EXPLAINED Tirumala laddu row: Faith, politics and fight over ghee purity

The Tirumala Tirupati Devasthanams (TTD) has rolled out stricter norms for laddu preparation and ghee procurement, seeking to restore confidence after months of controversy over the sacred prasadam.

New rules: Here’s what TTD has mandated to reassure devotees

In a statement issued on February 18, the temple body said it has tightened quality checks, supply conditions and monitoring systems to ensure devotees receive what it called “high-quality laddus”. The move comes amid lingering allegations of adulteration during the previous regime.

Under the revised framework, ghee suppliers must now clear tests aligned with the Food Safety and Standards Authority of India (FSSAI) and the National Dairy Development Board (NDDB) norms. Tankers transporting ghee will be fitted with GPS locks, while dairy processors will be assessed through a manufacturing readiness (MRL) scoring system.

TTD has also narrowed the ghee procurement radius from 1,500 km to 800 km and promised greater transparency in tender allocation.

Who is supplying the ghee now?

At present, Mother Dairy, Indapur Dairy and Sangam Dairy are supplying ghee to the Tirumala shrine. TTD plans to procure around 65 lakh kg through these firms.

Officials clarified that reports suggesting the exclusion of Nandini Dairy are incorrect. They also rejected allegations that ghee prices were inflated for commissions, noting that rising milk costs have naturally pushed up ghee prices in the wholesale market.

According to TTD’s figures, cow milk prices have risen from about Rs 17–Rs 20 per litre in 2016 to around Rs 42 now, with corresponding increases in ghee prices.

How the controversy erupted

The tightening of rules follows a politically charged row that has simmered for months. The dispute began after claims surfaced that animal fat — including beef tallow or lard — might have been mixed into ghee used for Tirumala laddus.

Given the religious sensitivity surrounding the prasadam, the allegation triggered widespread outrage and quickly turned into a political flashpoint in Andhra Pradesh.

However, laboratory findings cited in the Special Investigation Team (SIT) chargesheet complicate the narrative.
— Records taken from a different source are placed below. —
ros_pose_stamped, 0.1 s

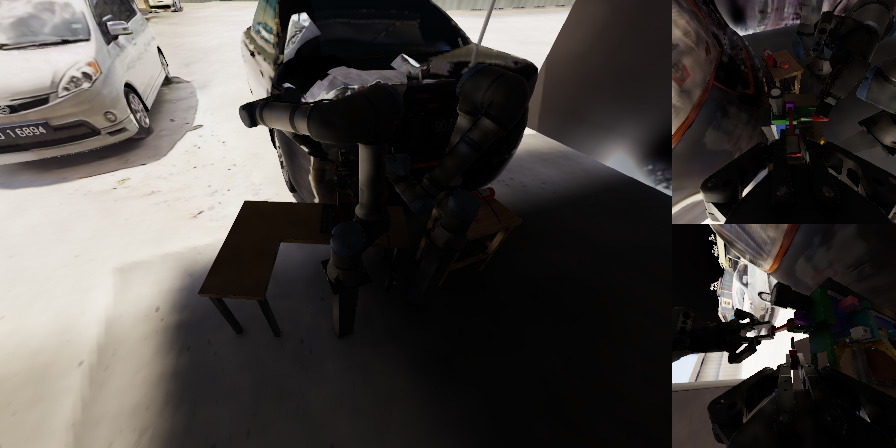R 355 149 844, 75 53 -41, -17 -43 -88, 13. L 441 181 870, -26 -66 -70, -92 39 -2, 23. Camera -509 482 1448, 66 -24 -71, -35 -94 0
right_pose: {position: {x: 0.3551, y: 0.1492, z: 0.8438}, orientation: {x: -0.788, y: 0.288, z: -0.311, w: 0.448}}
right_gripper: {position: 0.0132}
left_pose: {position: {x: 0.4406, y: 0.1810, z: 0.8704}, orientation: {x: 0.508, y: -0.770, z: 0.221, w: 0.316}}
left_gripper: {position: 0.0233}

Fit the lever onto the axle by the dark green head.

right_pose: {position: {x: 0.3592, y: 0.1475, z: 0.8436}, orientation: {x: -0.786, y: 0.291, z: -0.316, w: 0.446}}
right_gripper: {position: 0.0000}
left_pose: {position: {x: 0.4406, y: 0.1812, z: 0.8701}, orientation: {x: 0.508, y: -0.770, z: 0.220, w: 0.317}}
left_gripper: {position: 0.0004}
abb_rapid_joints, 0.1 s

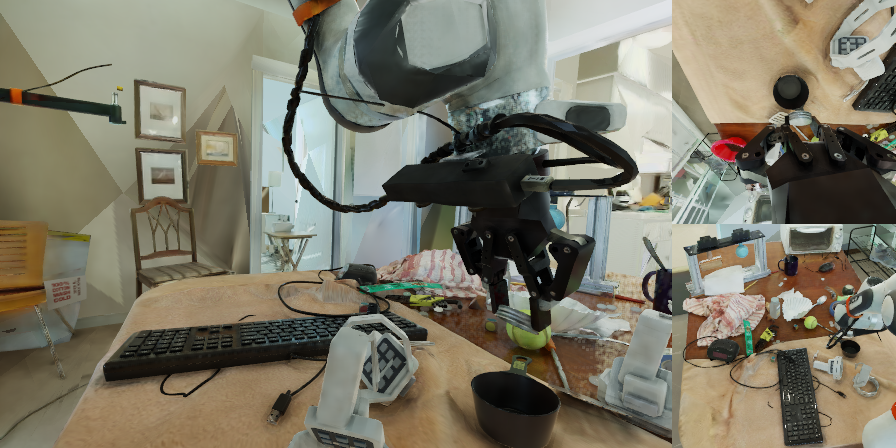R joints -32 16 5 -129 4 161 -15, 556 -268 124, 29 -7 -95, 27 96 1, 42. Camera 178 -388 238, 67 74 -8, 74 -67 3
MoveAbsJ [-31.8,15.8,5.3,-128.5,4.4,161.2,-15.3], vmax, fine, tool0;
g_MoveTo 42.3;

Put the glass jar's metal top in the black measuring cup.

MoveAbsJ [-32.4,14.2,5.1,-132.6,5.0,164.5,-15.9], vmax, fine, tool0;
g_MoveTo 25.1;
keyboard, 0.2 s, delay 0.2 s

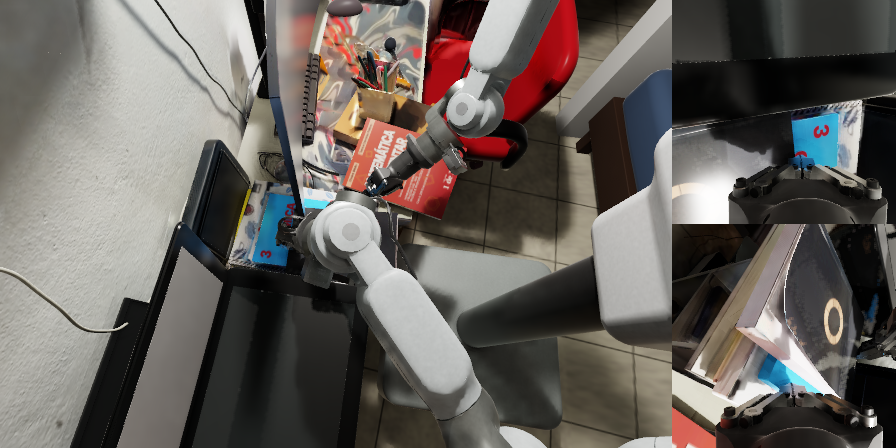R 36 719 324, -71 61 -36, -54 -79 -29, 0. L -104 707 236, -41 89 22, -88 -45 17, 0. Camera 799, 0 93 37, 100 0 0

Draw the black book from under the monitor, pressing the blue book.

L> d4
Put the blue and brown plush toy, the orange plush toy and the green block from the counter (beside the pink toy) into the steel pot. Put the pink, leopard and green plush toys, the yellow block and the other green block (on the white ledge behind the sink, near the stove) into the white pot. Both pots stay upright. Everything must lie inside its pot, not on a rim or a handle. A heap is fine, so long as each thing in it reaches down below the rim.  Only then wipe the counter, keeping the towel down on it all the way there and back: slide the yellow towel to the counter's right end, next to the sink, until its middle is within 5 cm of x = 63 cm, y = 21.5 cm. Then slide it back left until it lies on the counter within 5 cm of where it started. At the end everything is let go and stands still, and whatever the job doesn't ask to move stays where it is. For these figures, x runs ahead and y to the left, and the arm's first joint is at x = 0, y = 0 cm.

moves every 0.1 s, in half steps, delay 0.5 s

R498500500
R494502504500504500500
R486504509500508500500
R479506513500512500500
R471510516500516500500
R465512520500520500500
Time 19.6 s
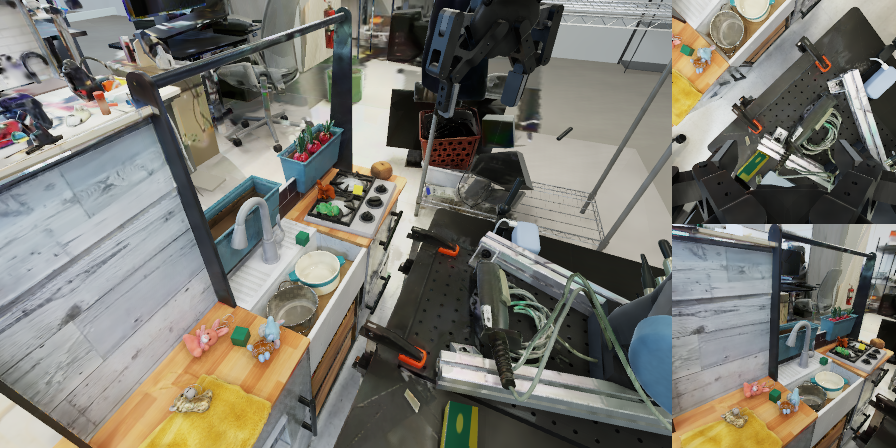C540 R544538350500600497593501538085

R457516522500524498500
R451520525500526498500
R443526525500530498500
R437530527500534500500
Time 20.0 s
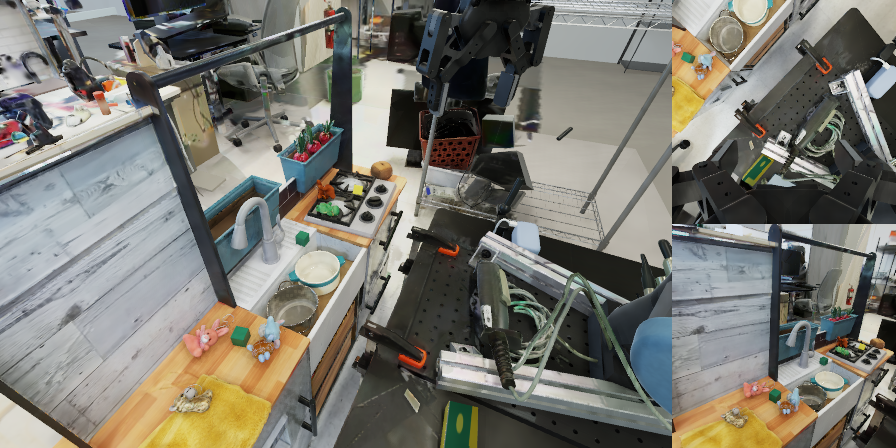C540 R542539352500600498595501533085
What the lab reports actually say

Tests conducted by the ICAR National Dairy Research Institute in Karnal and the NDDB’s Centre for Analysis and Learning in Livestock in Anand did not detect animal fat in the examined samples.

A key marker was cholesterol, which is present in animal fats but absent in vegetable oils. The reports noted that cholesterol was not found in the samples, making the presence of beef tallow, lard or fish oil highly unlikely.
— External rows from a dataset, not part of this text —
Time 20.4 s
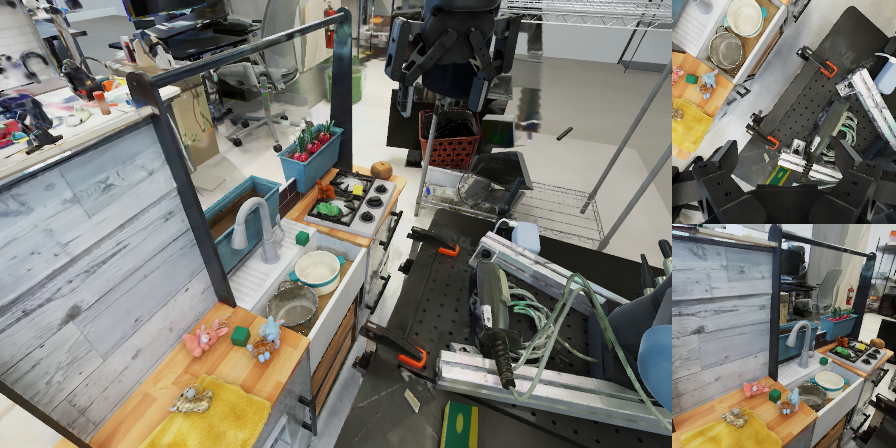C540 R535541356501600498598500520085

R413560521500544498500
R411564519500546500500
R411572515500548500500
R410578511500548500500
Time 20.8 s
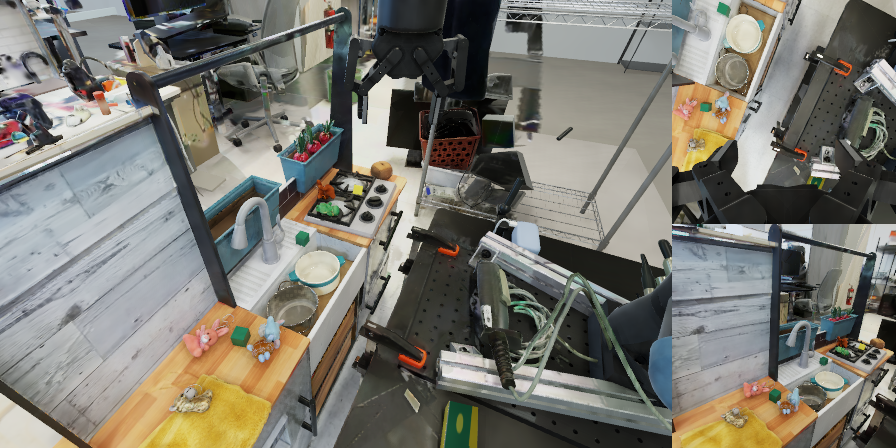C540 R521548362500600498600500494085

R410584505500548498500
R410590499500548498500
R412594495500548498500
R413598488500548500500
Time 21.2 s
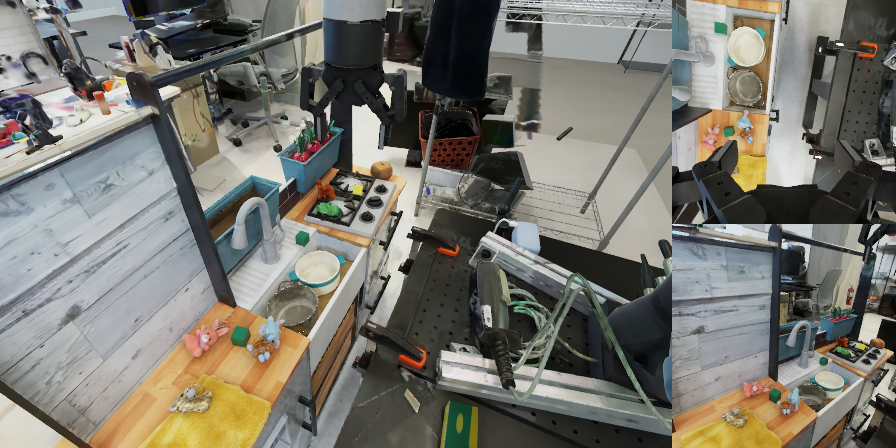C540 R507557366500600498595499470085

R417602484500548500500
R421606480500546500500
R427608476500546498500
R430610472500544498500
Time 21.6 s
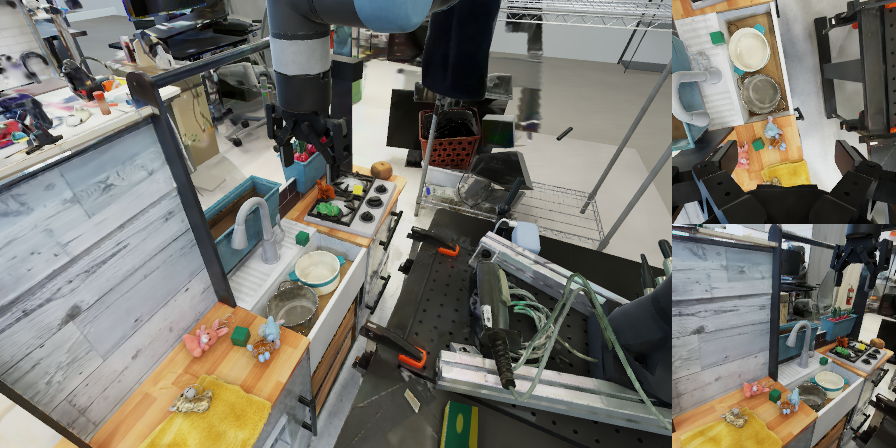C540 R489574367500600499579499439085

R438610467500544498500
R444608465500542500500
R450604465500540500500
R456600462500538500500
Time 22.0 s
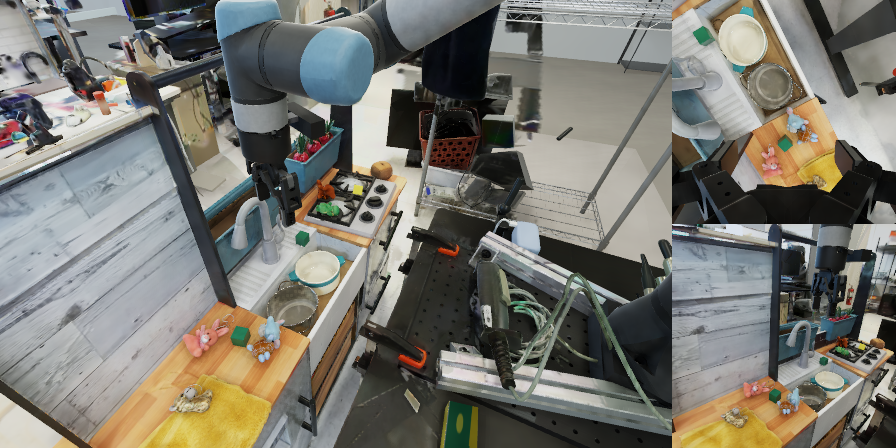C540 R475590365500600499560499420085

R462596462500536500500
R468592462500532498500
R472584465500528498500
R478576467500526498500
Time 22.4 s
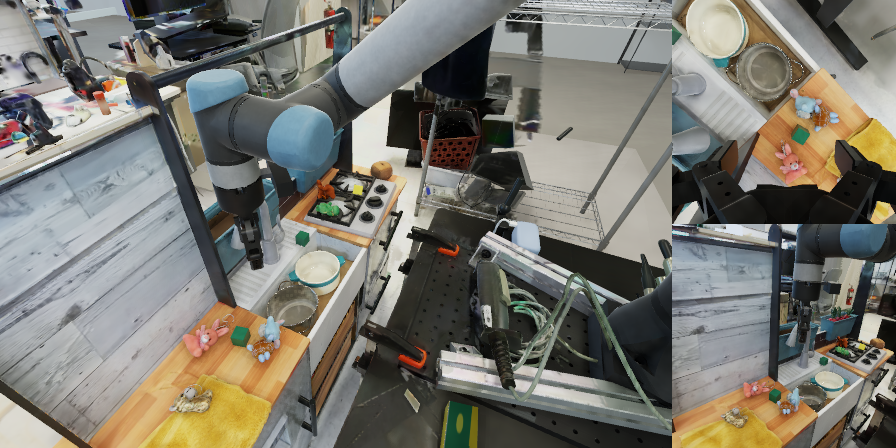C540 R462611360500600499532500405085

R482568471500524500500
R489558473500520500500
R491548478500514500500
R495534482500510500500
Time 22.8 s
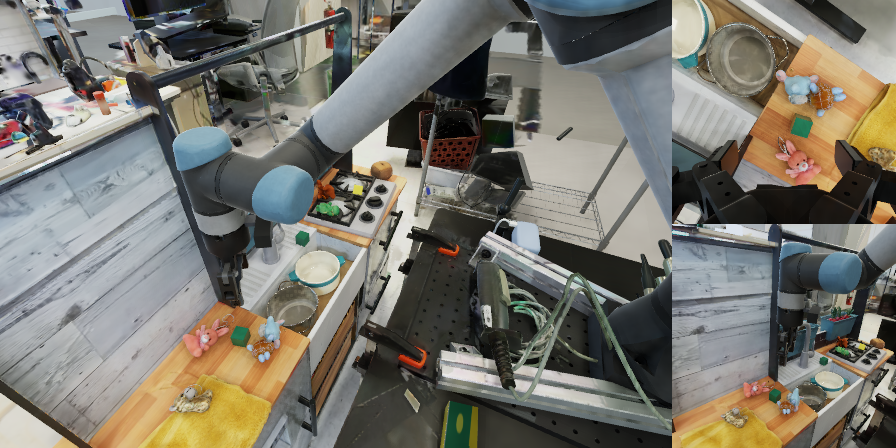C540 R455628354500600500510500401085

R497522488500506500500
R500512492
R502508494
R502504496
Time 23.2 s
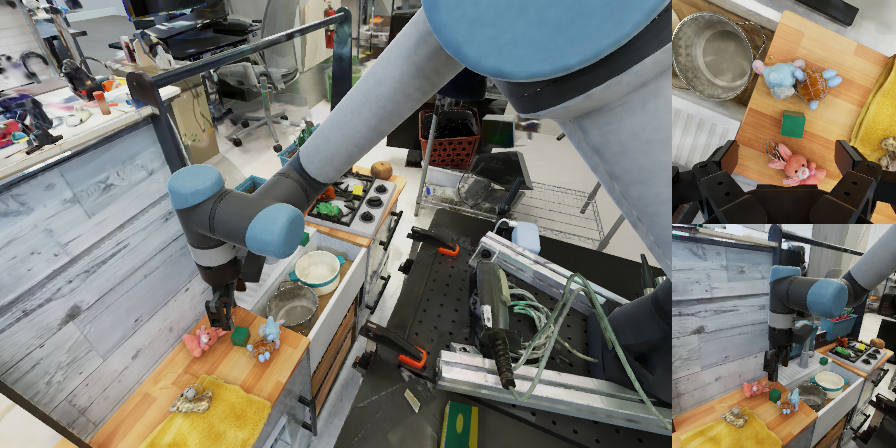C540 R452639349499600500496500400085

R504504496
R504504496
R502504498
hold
Instead, scientists detected plant-based markers such as beta-sitosterol. The chemical profile suggested the presence of palm oil, palm stearin and palm kernel oil — cheaper substitutes sometimes linked to food adulteration.
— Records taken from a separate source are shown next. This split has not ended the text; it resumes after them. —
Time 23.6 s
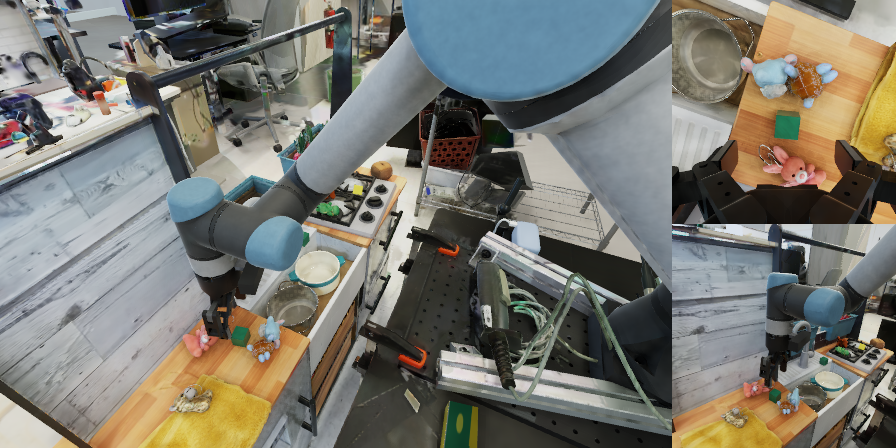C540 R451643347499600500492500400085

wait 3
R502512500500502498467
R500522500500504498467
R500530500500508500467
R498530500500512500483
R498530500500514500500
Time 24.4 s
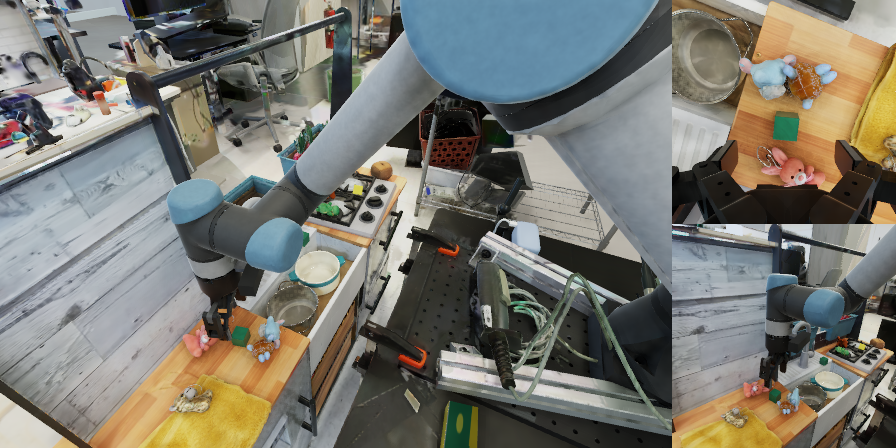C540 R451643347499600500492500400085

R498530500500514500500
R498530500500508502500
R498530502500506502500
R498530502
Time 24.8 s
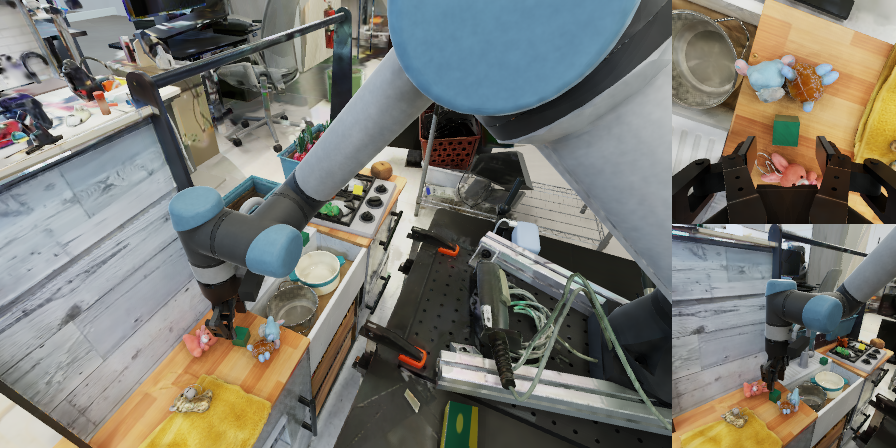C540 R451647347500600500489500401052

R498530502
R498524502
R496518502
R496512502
The reports also recorded very low levels of butyric acid, a natural milk-fat indicator, suggesting only small quantities of genuine ghee in the tested material.

Politics keeps the ghee pot boiling

Despite the scientific findings, the issue remains politically charged.

Former Chief Minister Y.S. Jagan Mohan Reddy has dismissed the controversy as political drama, maintaining that the TTD procurement process is transparent. In contrast, Chief Minister N. Chandrababu Naidu, Deputy Chief Minister Pawan Kalyan and BJP leaders have argued that the matter reflects a serious breach requiring full investigation.

Meanwhile, the CBI and SIT continue to examine procurement records, tanker movements and the role of suppliers such as AR Dairy and Bhole Baba Organic Dairy.

What’s still murky

For devotees, the core concern has not changed: was the sanctity of the Tirumala laddu compromised?

So far, scientific evidence weakens the most explosive claim — the presence of animal fat. Yet questions around possible vegetable-oil adulteration, pricing anomalies and supply-chain oversight remain under scrutiny.

Until the probes conclude, the Tirumala laddu will remain more than a sacred sweet. It has become a case study in how faith, food science and politics can collide — and why even laboratory facts sometimes struggle to calm a public storm.